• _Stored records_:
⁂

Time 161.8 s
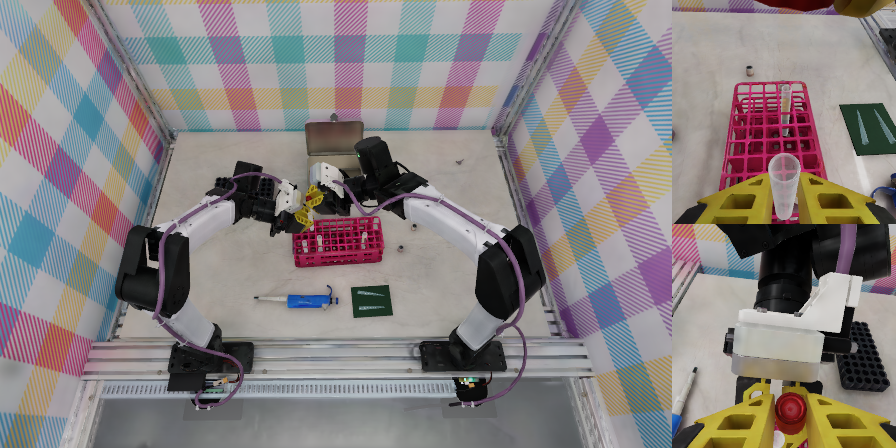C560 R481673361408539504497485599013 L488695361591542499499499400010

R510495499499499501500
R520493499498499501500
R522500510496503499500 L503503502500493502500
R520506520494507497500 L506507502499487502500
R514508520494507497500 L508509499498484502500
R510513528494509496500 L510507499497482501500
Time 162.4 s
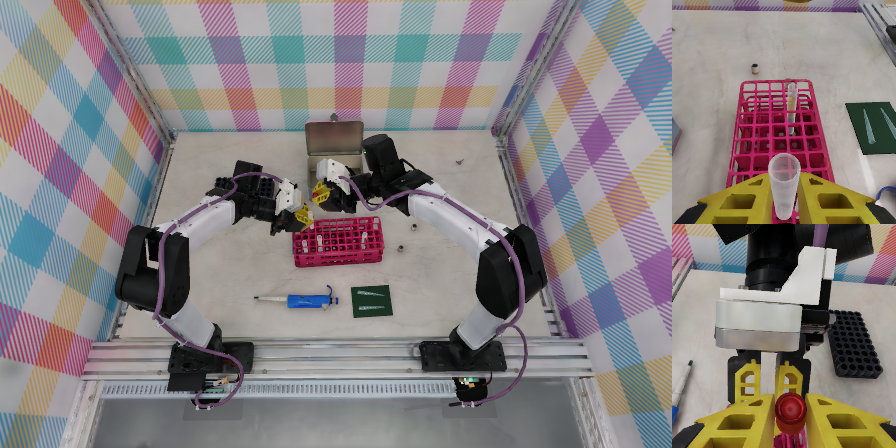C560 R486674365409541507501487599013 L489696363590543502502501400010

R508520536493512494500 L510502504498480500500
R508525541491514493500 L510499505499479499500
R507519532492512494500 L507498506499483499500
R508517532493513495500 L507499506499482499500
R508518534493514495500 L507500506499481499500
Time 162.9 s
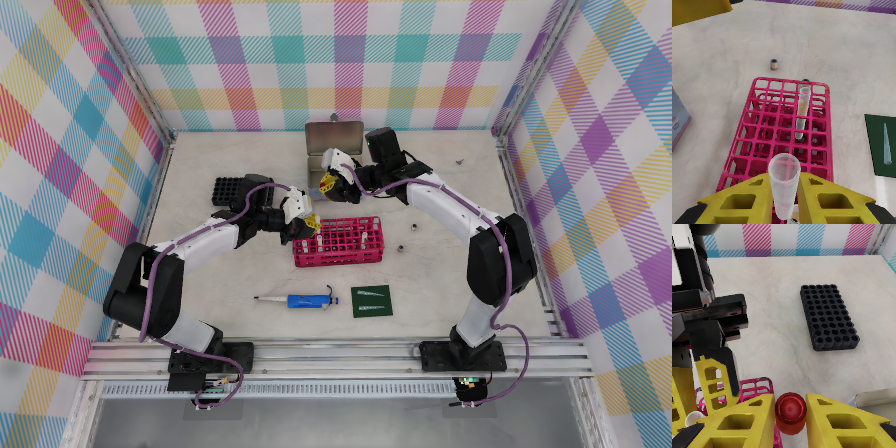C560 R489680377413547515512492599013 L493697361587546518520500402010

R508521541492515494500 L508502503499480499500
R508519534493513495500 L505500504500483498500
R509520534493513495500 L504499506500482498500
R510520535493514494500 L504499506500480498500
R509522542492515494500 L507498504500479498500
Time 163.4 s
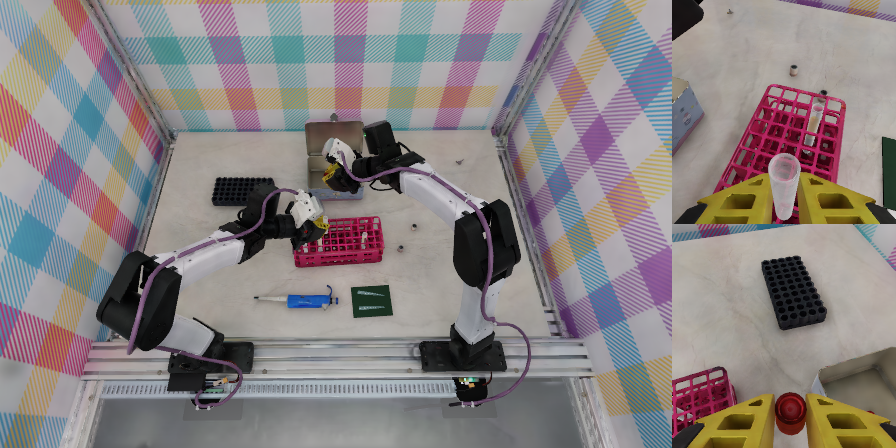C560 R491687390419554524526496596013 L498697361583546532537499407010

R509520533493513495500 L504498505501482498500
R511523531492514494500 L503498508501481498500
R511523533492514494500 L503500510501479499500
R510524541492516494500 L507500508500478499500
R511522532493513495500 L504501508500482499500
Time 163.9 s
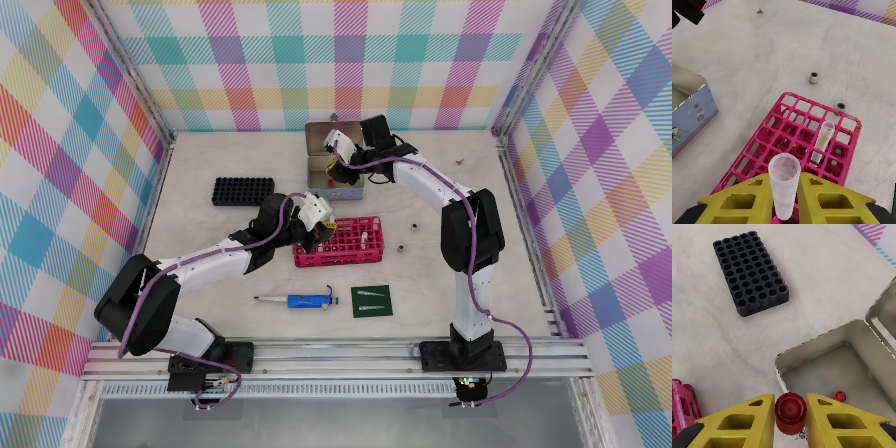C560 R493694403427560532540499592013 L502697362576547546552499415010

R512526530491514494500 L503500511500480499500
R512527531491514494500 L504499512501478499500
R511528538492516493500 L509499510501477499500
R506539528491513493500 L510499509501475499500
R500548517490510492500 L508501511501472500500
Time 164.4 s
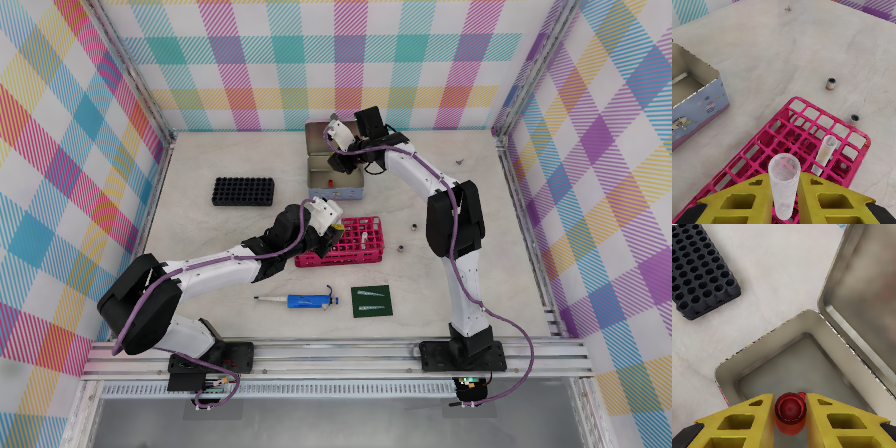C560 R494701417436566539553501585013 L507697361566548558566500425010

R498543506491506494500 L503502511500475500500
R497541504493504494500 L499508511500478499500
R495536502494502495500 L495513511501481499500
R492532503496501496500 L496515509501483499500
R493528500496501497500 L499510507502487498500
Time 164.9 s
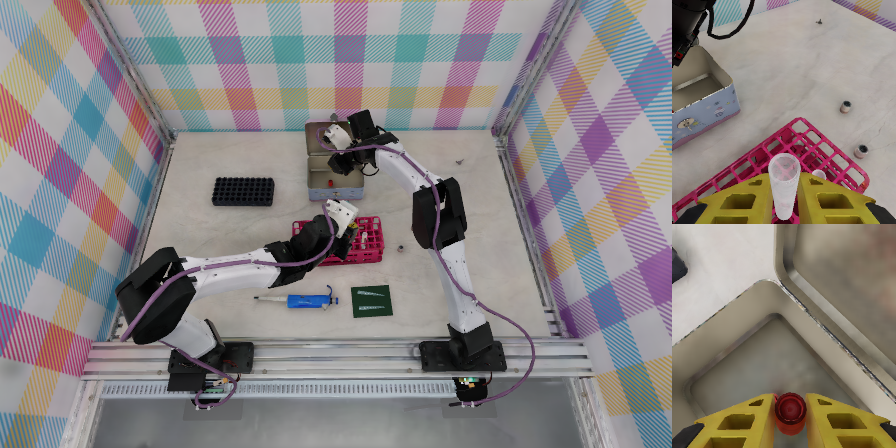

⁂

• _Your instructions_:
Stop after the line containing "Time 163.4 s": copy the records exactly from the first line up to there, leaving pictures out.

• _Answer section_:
Time 161.8 s
C560 R481673361408539504497485599013 L488695361591542499499499400010

R510495499499499501500
R520493499498499501500
R522500510496503499500 L503503502500493502500
R520506520494507497500 L506507502499487502500
R514508520494507497500 L508509499498484502500
R510513528494509496500 L510507499497482501500
Time 162.4 s
C560 R486674365409541507501487599013 L489696363590543502502501400010

R508520536493512494500 L510502504498480500500
R508525541491514493500 L510499505499479499500
R507519532492512494500 L507498506499483499500
R508517532493513495500 L507499506499482499500
R508518534493514495500 L507500506499481499500
Time 162.9 s
C560 R489680377413547515512492599013 L493697361587546518520500402010

R508521541492515494500 L508502503499480499500
R508519534493513495500 L505500504500483498500
R509520534493513495500 L504499506500482498500
R510520535493514494500 L504499506500480498500
R509522542492515494500 L507498504500479498500
Time 163.4 s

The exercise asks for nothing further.